Local authority in Sri Lanka

Dehiwala Mount Lavinia Municipal Council (DMMC) is the local authority for the city of Dehiwala-Mount Lavinia in Sri Lanka. The Council is responsible for providing a variety of local public services including roads, sanitation, drains, housing, libraries, public parks and recreational facilities. It has 48 members elected under the mixed electoral system where 60% of members will be elected using first-past-the-post voting and the remaining 40% through closed list proportional representation.

==History==
The area covered by the present Dehiwala Mount Lavinia Municipal Council was part of the Kingdom of Kotte. It comprised a number of villages, including Pepiliyana Nedimala, Attidiya and Kalubowila. The areas south of Dehiwala together with Ratmalana were one large expanse of marshland that was sparsely populated.

In the late 16th century the Kingdom of Kotte was ruled by the Portuguese controlled king, Dharmapala. The administrative structure of the area during this time was the Gansabha system as prevailed earlier. In the early 17th century, the Dutch brought a more organised administrative structure from which a broad based taxation and legal system evolved. In the 19th century the British replaced this with a provincial administrative (Kachcheri) system, which led to the current form of local government developing.
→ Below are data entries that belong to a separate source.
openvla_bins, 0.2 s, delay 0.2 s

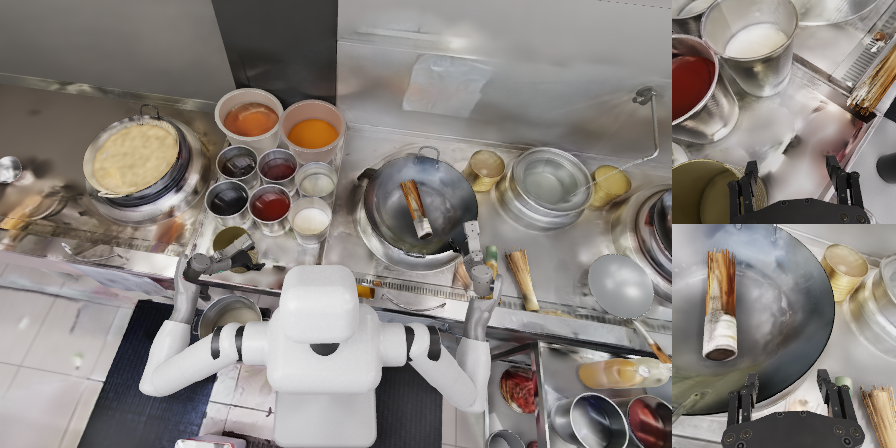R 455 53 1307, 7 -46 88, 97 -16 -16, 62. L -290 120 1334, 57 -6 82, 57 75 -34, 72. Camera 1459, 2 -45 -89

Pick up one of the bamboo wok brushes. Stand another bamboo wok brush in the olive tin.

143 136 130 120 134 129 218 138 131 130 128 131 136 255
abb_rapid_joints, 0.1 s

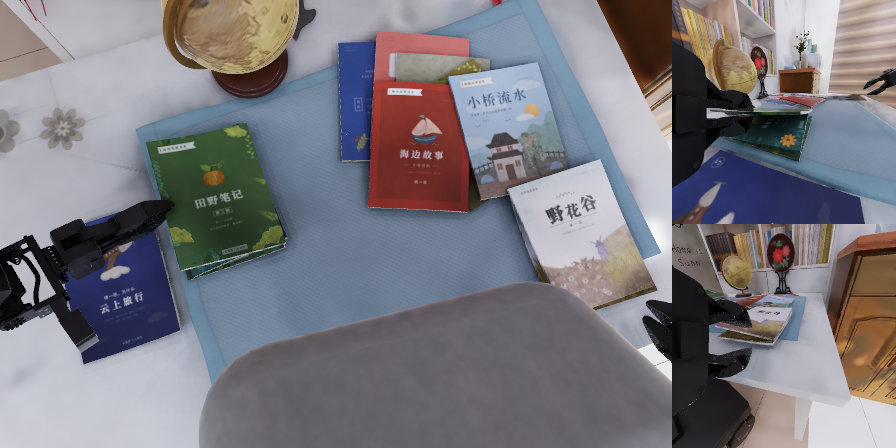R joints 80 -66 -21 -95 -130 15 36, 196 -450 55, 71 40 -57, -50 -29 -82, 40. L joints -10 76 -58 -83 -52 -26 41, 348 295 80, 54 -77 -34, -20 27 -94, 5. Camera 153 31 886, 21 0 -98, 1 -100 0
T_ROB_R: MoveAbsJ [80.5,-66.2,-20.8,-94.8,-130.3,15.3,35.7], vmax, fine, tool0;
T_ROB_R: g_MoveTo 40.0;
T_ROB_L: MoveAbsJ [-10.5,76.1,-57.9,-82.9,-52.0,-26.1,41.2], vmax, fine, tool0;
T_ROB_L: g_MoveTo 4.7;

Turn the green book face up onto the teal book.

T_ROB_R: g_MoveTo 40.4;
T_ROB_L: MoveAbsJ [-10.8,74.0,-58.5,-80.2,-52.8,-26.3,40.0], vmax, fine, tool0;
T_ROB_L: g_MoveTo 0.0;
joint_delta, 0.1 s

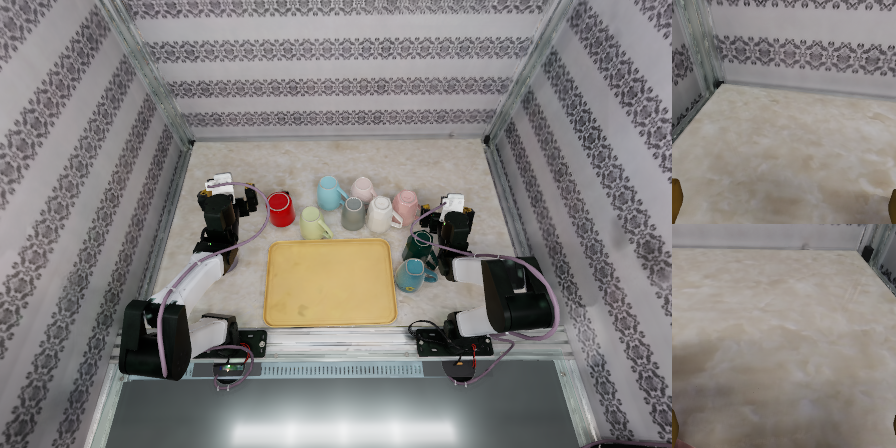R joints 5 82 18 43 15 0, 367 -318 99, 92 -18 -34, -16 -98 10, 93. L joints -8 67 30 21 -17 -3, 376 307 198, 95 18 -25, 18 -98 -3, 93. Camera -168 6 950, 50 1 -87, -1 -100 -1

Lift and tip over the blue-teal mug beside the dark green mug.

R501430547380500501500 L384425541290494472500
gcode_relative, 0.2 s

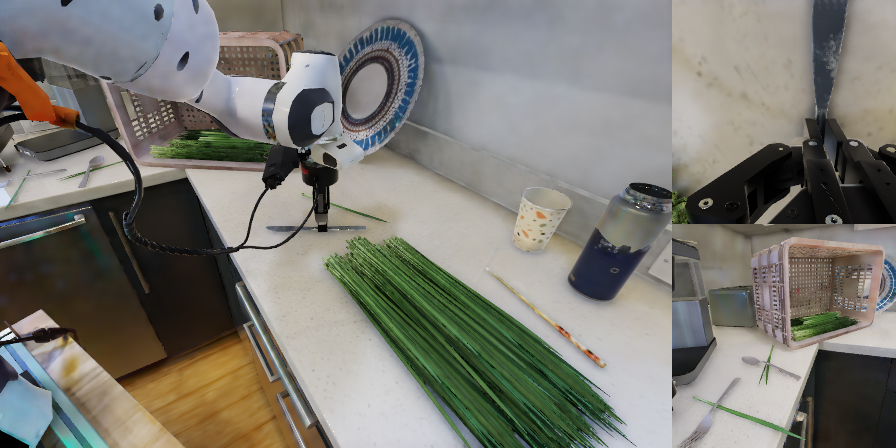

In 1937 Dehiwela Mount Lavinia was a local body of six wards extending over 16.3 km2. In 1959 this area was extended and divided into nineteen wards and given municipal status because of its rapid urban growth and for administrative reasons. In 1967 the municipal area of approximately 2,109 ha was apportioned into 29 wards, as it exists today.

==Demographics==
Dehiwala Mount Lavinia Municipality area is a multi-religious, multi-ethnic, multi-cultural city.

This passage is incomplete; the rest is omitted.